The threshold moment is when the system becomes teachable. Before tokenization, the methodology is personal. It works for me because I built it and I carry the full context. After tokenization, the methodology is transferable. Someone (or something) without my context can execute the individual operations and produce results that are recognizably governed by the same principles.
I’m not claiming the tokenized version is as good as the tacit version. It isn’t. The tacit version has nuance, flexibility, and contextual sensitivity that the tokens can’t fully capture. But the tokenized version is deployable at scale, consistent across sessions, and improvable through explicit revision. I can update a skill file and every future execution reflects the update. I can’t update my intuition that cleanly.
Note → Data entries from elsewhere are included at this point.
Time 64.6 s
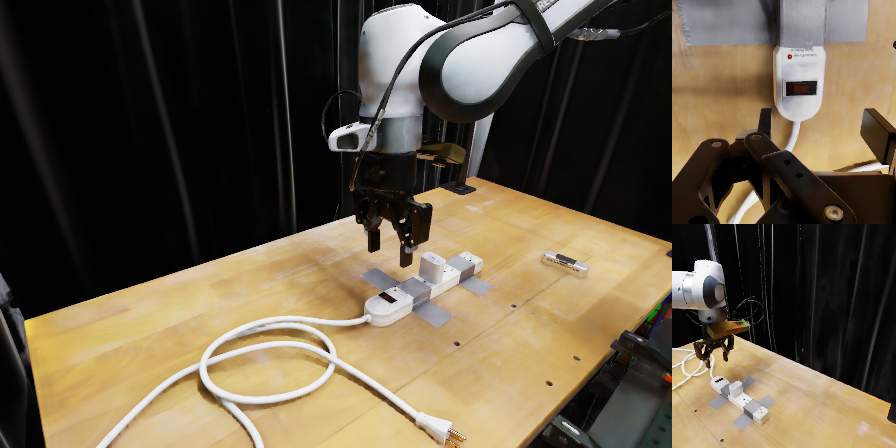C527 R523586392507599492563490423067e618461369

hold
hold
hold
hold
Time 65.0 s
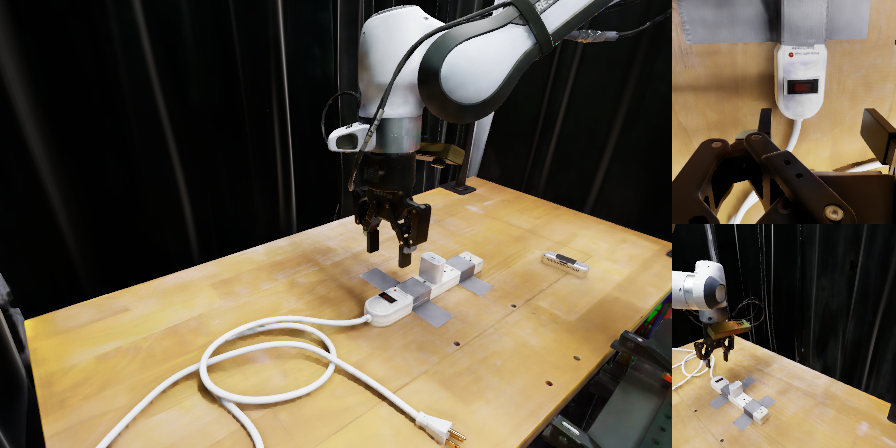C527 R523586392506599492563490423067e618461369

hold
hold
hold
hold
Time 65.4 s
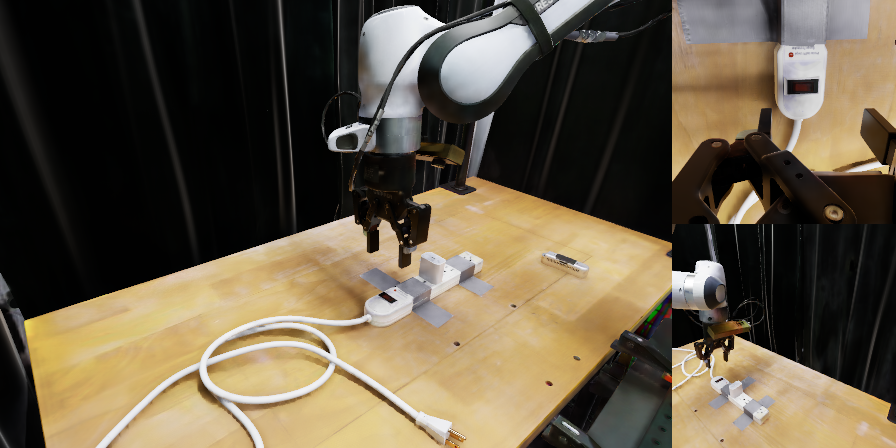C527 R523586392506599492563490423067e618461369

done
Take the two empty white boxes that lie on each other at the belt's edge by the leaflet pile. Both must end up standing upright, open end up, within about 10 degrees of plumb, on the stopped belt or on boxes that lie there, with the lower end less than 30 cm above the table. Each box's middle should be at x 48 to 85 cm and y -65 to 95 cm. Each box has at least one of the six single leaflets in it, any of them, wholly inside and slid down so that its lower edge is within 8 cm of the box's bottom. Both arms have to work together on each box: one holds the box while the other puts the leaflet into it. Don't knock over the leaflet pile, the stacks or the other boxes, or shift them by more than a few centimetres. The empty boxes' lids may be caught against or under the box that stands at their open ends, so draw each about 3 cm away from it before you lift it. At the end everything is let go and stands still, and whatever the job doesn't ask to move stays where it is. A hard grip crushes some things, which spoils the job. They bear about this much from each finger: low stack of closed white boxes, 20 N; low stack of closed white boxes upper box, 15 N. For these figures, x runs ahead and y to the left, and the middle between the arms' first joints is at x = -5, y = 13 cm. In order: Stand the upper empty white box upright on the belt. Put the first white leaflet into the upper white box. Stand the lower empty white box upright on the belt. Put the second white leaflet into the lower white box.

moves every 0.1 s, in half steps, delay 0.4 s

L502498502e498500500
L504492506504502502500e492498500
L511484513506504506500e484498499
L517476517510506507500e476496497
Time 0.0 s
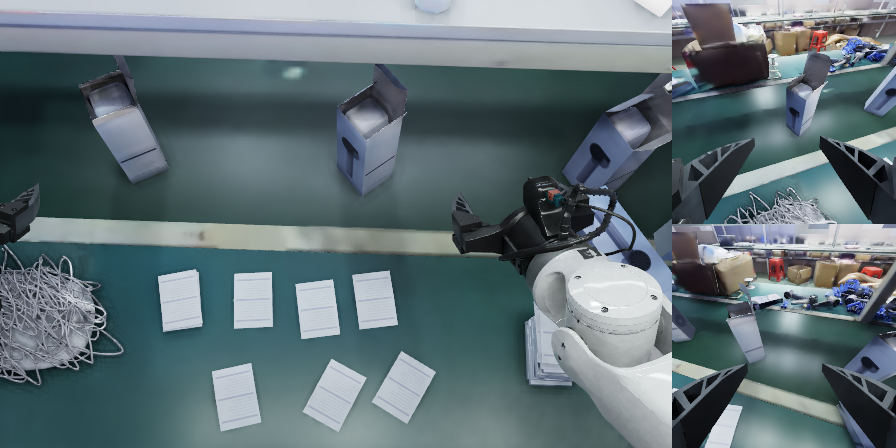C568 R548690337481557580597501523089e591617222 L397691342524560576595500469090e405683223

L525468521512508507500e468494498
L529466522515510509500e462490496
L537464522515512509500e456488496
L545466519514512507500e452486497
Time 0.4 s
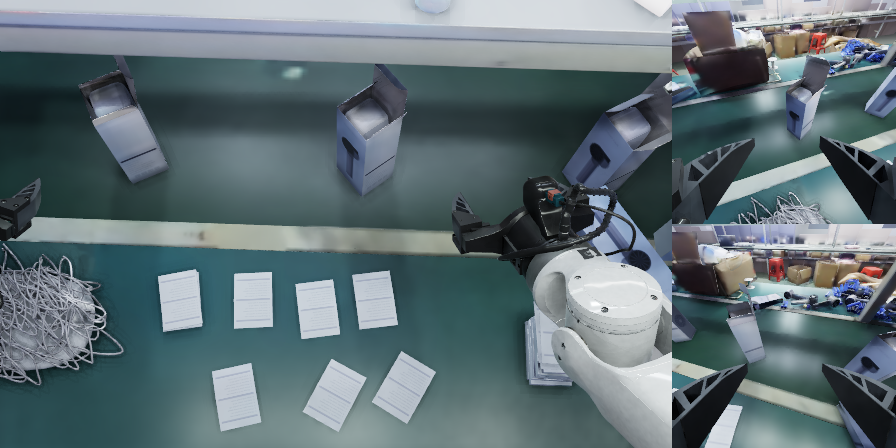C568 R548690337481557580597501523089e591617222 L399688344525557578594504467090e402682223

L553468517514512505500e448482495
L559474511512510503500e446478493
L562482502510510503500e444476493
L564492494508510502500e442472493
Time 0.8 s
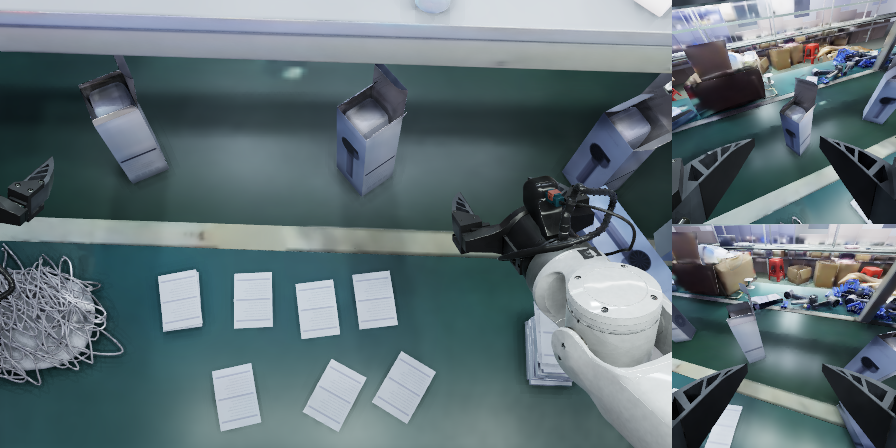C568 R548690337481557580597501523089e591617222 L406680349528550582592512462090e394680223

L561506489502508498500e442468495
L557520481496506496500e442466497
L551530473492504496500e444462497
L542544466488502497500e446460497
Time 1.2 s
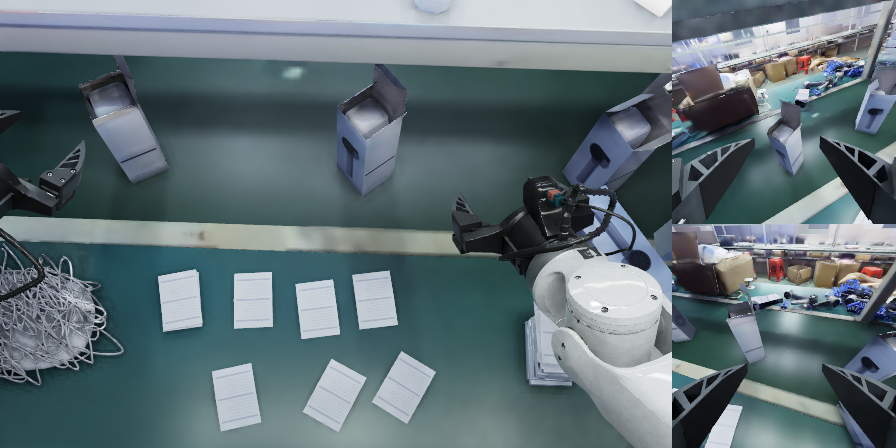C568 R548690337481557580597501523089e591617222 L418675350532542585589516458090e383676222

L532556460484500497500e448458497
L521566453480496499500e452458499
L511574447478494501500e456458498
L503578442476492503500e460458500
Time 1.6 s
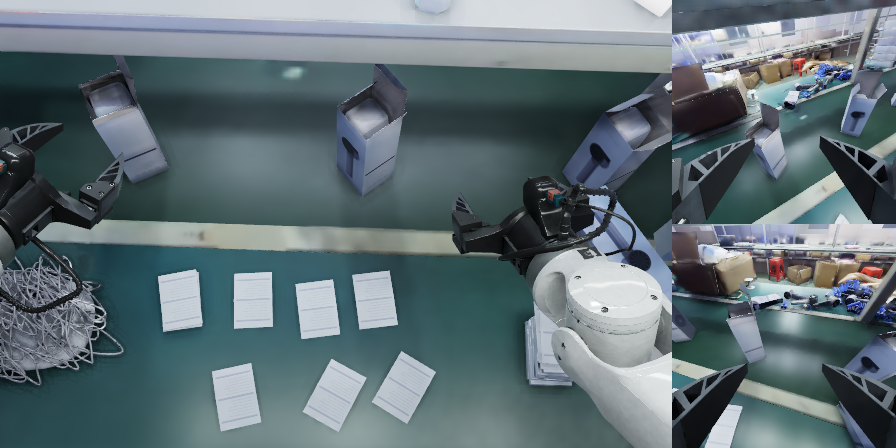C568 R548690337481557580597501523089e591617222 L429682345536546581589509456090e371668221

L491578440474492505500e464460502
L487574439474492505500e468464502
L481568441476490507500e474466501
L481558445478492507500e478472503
The real test is whether the tokenized system produces output that the tacit practitioner recognizes as their own. When I run the full evaluation stack (steward coordinator dispatching the grip test, the voice protocol, the lens array, the knowledge traversal) against a piece of copy, does the result match what I would have concluded through intuition alone?
Most of the time, yes. Sometimes the system catches things I would have missed. Occasionally it misses things I would have caught. The gap between the two is where the next tokenization happens. Every mismatch reveals a piece of tacit knowledge that hasn’t been decomposed yet.
That’s the ongoing work. The methodology gets more teachable every time a tacit operation becomes an explicit token. The system doesn’t replace the practitioner. It makes the practitioner’s methodology available to more contexts than one human can physically occupy.